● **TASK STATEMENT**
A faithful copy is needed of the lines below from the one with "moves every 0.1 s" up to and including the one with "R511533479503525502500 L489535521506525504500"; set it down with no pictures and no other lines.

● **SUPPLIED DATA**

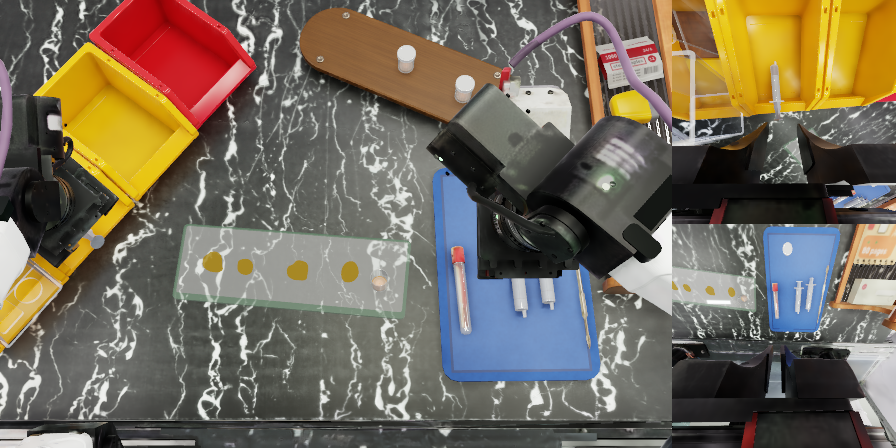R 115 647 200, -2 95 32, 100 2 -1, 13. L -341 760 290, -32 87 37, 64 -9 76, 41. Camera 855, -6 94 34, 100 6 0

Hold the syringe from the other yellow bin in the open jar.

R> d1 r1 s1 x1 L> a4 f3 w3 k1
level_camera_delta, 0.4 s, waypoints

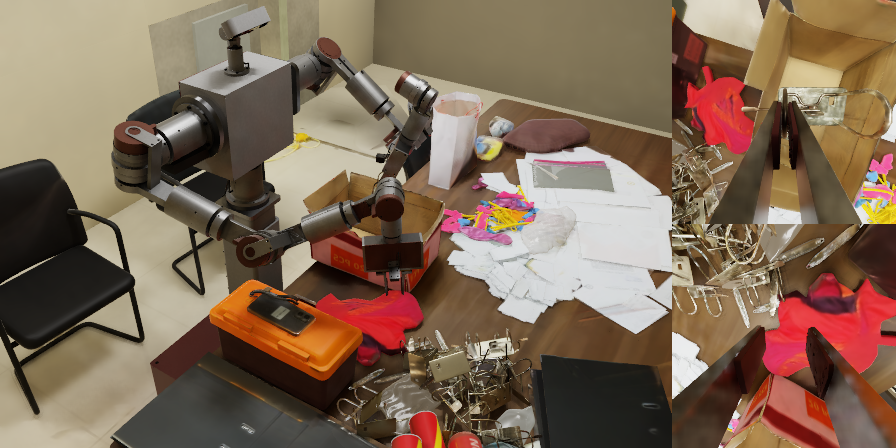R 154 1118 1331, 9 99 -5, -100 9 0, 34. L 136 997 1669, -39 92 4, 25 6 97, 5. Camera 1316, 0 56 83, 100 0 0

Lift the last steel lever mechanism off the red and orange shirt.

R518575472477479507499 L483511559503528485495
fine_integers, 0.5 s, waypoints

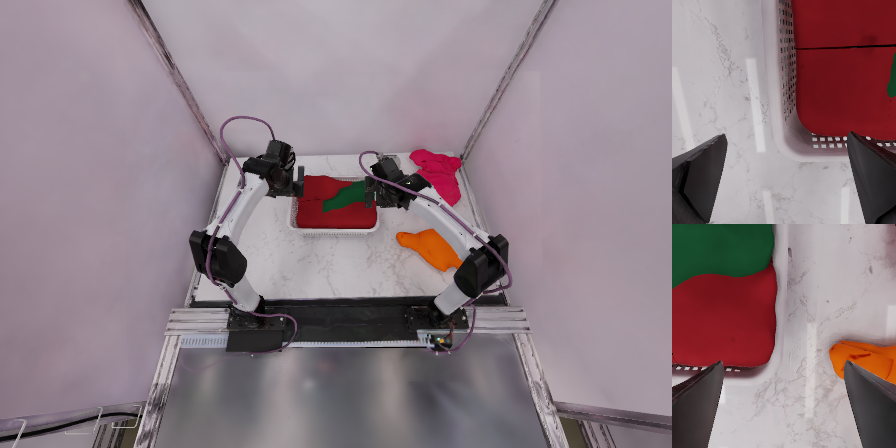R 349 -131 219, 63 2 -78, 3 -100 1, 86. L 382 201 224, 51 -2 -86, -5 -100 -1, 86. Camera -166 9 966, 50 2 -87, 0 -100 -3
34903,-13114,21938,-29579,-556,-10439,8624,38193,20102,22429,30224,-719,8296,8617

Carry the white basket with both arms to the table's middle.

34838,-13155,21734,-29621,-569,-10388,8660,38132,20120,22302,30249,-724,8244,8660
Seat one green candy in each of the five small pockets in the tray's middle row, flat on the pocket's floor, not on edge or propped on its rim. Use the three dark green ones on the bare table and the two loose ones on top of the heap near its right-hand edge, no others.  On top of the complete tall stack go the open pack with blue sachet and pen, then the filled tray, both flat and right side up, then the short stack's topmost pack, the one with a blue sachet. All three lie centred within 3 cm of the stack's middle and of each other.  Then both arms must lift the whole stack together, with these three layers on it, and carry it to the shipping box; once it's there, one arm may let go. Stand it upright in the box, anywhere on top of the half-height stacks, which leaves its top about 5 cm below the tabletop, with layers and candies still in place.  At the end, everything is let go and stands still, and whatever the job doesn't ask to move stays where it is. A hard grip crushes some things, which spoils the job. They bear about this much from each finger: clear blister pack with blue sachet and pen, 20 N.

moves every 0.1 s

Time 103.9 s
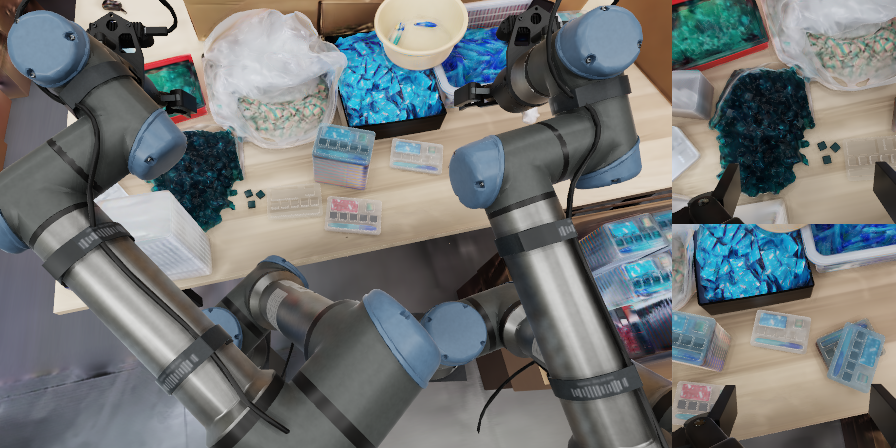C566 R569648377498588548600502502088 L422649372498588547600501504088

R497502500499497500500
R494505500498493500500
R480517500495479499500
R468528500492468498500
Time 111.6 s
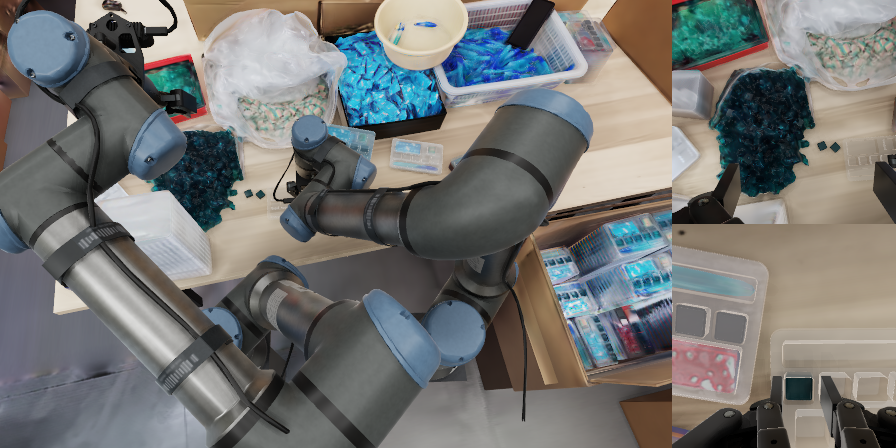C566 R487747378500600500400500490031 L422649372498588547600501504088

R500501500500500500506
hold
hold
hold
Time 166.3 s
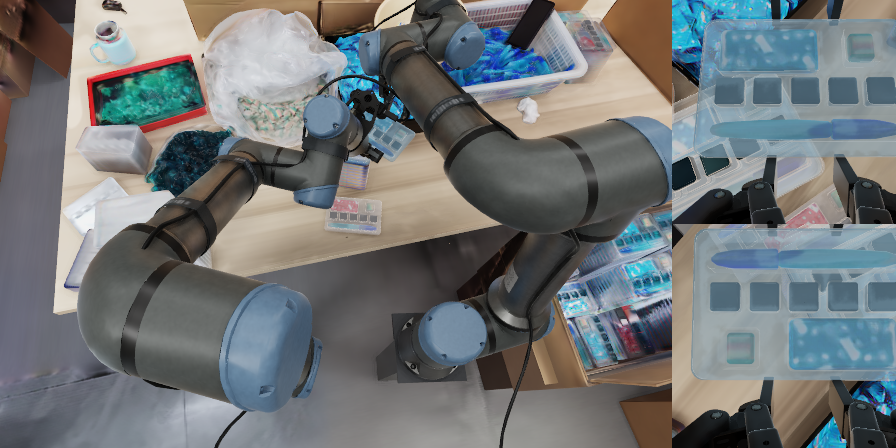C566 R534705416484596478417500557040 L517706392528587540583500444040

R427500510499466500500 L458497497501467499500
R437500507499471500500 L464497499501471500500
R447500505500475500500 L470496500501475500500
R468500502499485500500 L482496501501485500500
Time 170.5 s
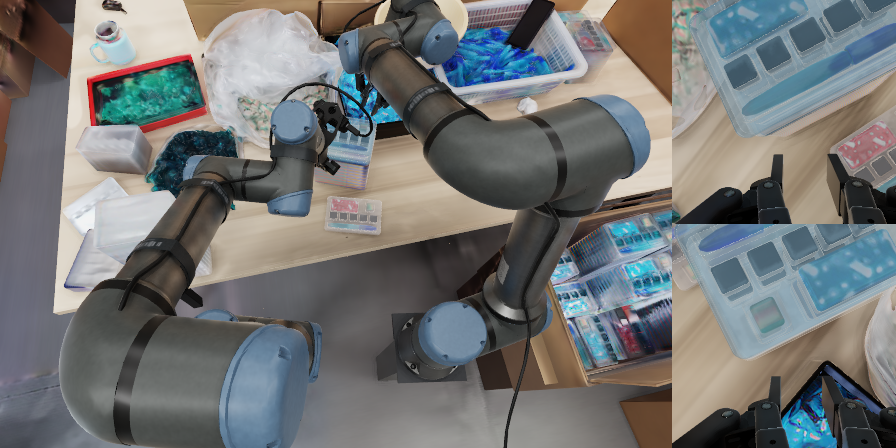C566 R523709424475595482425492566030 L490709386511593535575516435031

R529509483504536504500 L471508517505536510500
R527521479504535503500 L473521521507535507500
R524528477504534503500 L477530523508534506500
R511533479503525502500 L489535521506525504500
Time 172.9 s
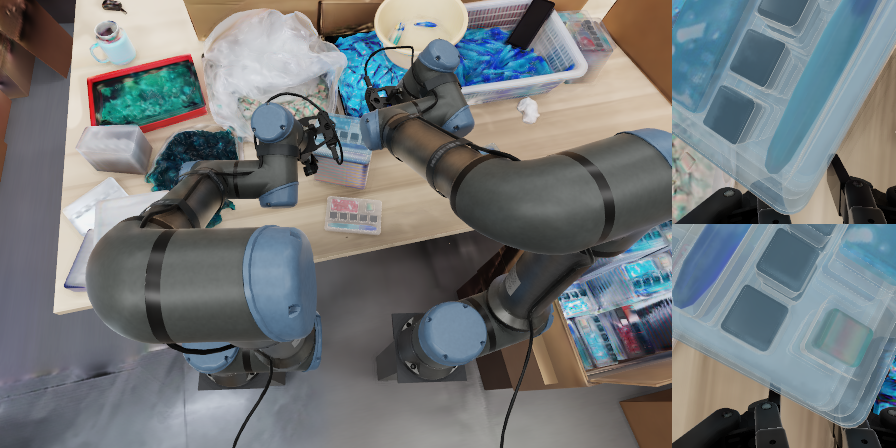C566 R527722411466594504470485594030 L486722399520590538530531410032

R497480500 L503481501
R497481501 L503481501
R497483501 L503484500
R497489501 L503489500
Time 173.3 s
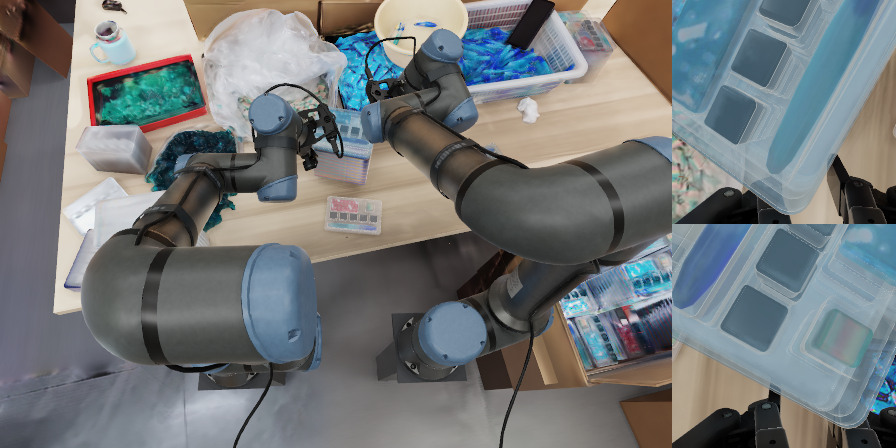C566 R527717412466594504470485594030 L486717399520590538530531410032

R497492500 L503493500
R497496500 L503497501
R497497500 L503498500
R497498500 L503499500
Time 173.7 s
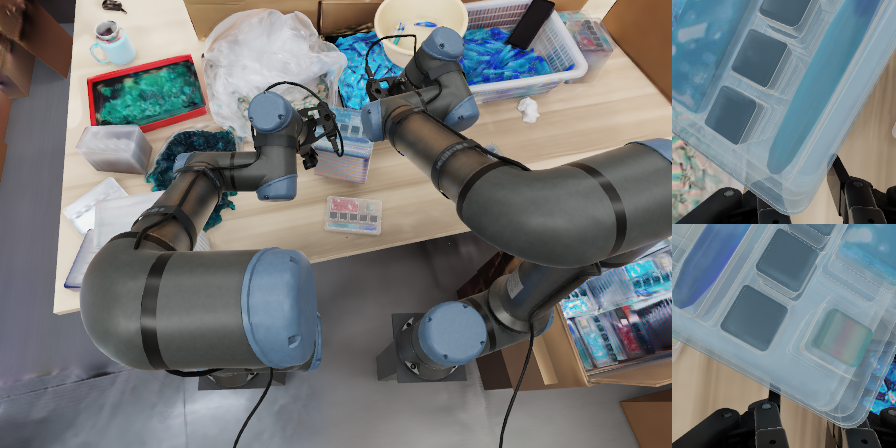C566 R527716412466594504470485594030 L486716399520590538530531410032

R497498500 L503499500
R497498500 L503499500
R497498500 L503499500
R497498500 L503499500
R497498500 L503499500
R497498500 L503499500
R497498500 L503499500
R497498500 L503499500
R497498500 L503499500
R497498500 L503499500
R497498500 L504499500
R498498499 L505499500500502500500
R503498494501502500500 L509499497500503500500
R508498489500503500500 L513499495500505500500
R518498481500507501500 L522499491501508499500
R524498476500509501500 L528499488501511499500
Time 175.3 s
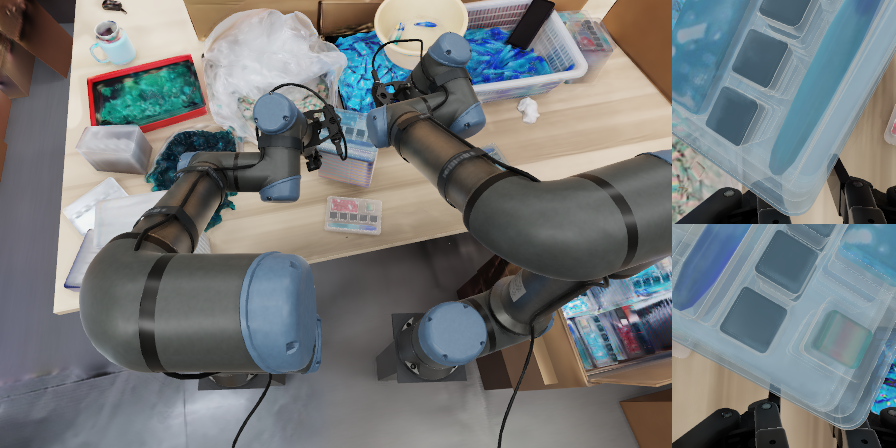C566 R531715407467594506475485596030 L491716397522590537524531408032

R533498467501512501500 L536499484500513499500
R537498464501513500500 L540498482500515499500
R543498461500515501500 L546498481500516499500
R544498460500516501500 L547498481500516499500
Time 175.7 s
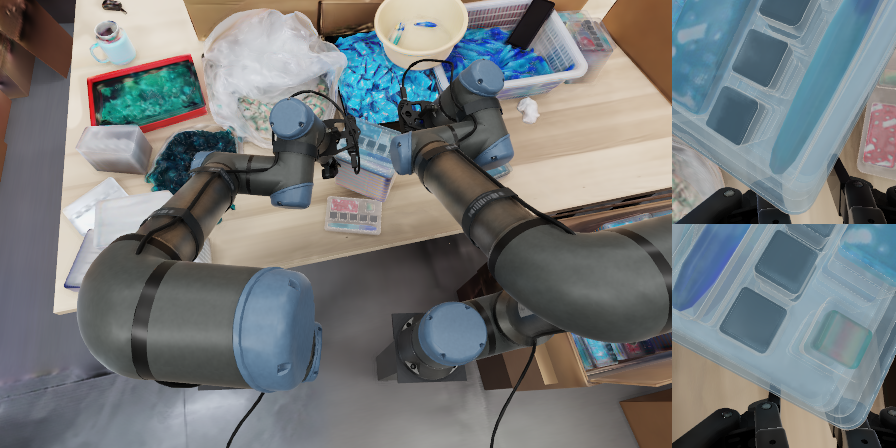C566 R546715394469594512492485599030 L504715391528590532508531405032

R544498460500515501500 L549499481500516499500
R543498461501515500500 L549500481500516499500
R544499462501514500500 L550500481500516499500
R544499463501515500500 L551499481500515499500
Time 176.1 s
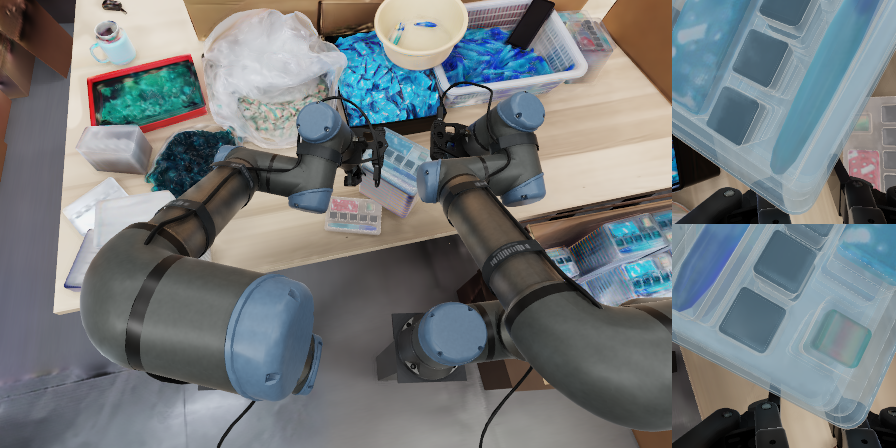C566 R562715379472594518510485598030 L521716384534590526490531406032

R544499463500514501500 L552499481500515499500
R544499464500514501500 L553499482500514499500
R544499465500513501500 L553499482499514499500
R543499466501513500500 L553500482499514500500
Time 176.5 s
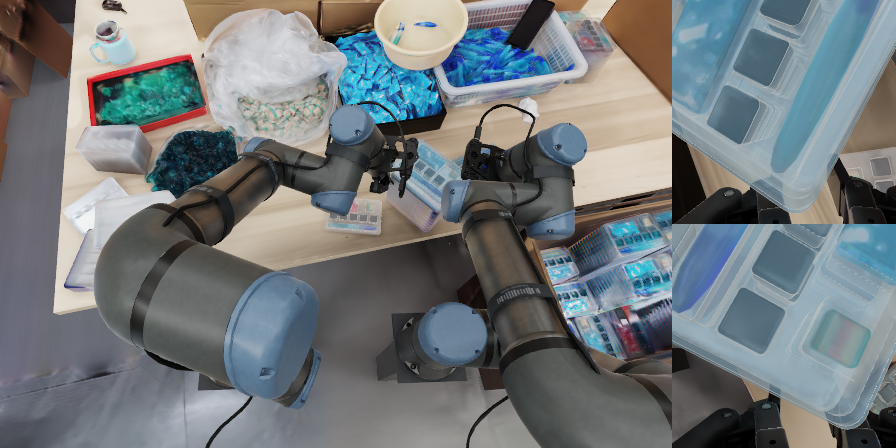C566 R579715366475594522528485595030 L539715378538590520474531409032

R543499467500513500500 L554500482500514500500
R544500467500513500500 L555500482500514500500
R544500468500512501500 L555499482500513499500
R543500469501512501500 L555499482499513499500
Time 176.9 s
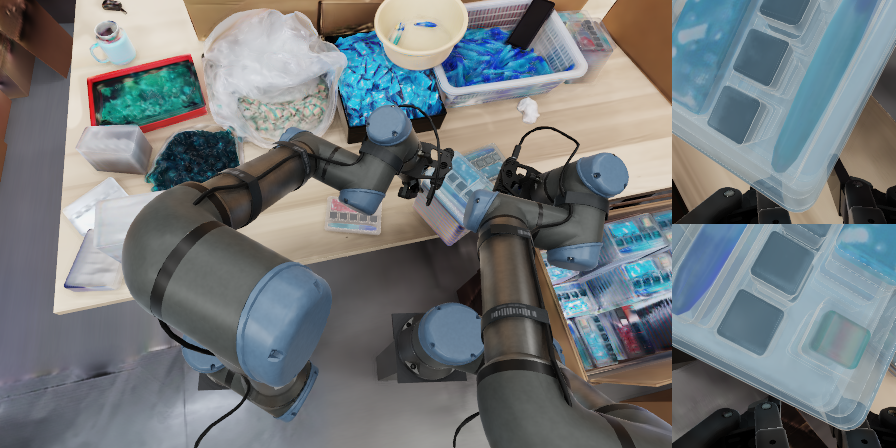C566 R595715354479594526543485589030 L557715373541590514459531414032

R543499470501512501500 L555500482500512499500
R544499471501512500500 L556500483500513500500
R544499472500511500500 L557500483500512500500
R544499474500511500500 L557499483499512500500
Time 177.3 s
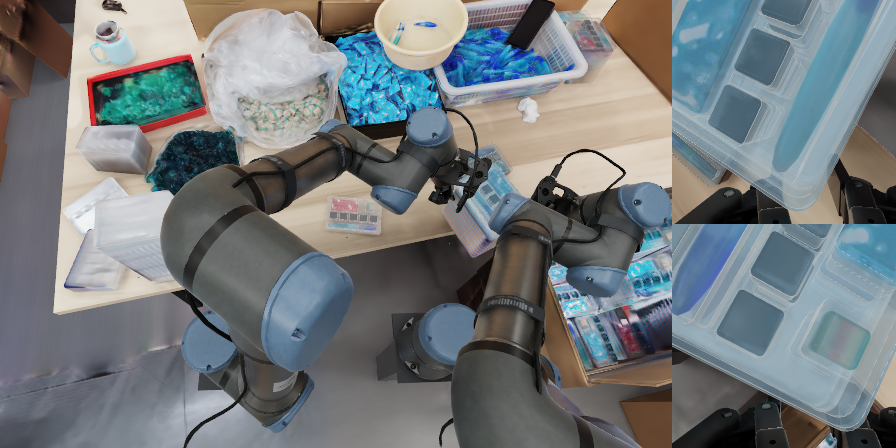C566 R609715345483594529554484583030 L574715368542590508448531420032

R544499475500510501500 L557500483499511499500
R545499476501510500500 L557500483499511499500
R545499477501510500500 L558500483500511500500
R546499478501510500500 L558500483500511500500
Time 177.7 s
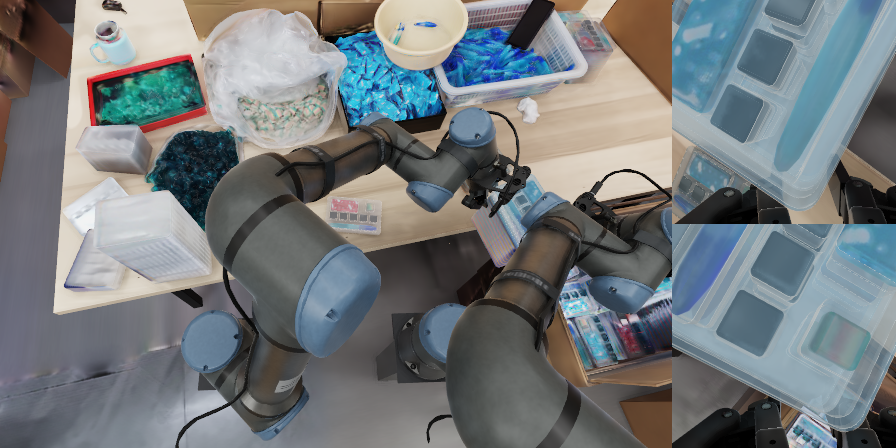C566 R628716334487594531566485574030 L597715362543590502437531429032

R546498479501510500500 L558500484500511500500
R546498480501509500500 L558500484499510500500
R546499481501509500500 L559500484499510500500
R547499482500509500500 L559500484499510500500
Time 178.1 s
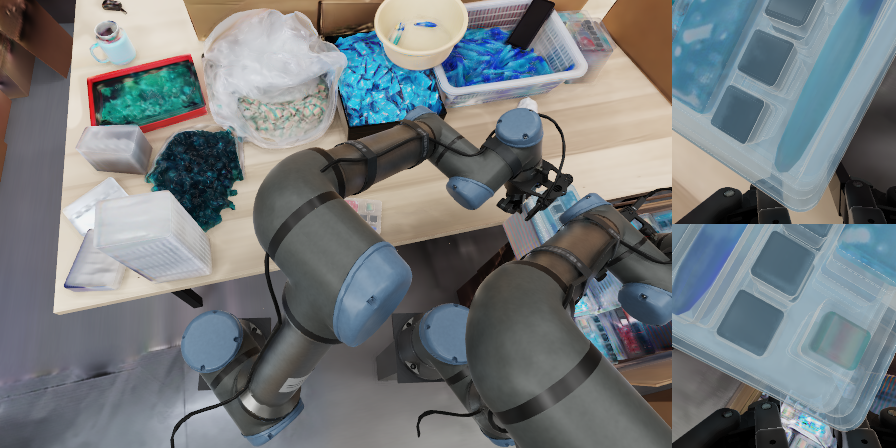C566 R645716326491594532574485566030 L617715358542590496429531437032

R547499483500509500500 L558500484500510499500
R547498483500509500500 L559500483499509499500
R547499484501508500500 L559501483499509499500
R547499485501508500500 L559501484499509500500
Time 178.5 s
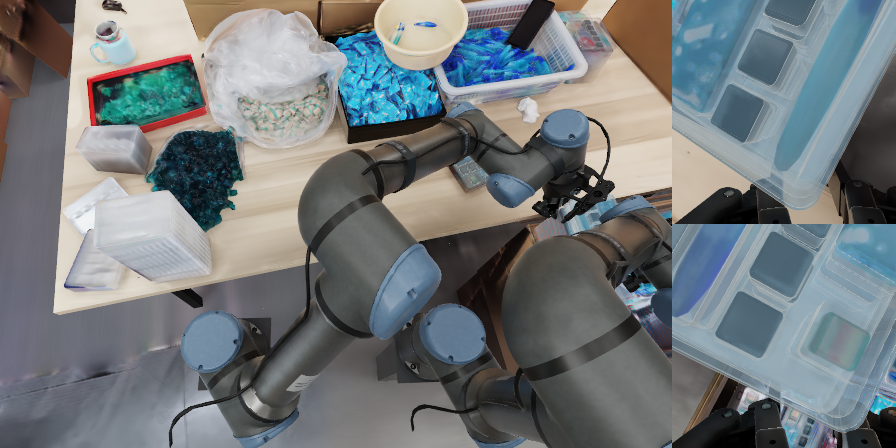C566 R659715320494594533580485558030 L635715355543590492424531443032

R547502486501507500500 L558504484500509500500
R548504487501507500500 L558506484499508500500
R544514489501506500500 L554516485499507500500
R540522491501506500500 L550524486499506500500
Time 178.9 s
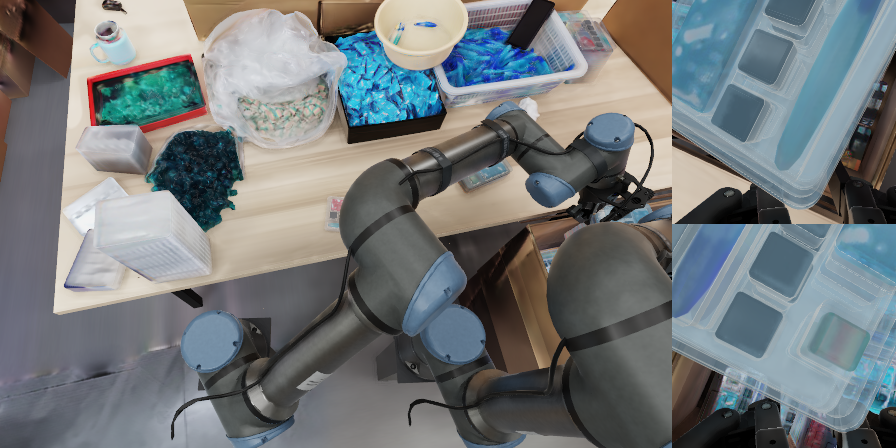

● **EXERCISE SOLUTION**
moves every 0.1 s

Time 103.9 s
C566 R569648377498588548600502502088 L422649372498588547600501504088

R497502500499497500500
R494505500498493500500
R480517500495479499500
R468528500492468498500
Time 111.6 s
C566 R487747378500600500400500490031 L422649372498588547600501504088

R500501500500500500506
hold
hold
hold
Time 166.3 s
C566 R534705416484596478417500557040 L517706392528587540583500444040

R427500510499466500500 L458497497501467499500
R437500507499471500500 L464497499501471500500
R447500505500475500500 L470496500501475500500
R468500502499485500500 L482496501501485500500
Time 170.5 s
C566 R523709424475595482425492566030 L490709386511593535575516435031

R529509483504536504500 L471508517505536510500
R527521479504535503500 L473521521507535507500
R524528477504534503500 L477530523508534506500
R511533479503525502500 L489535521506525504500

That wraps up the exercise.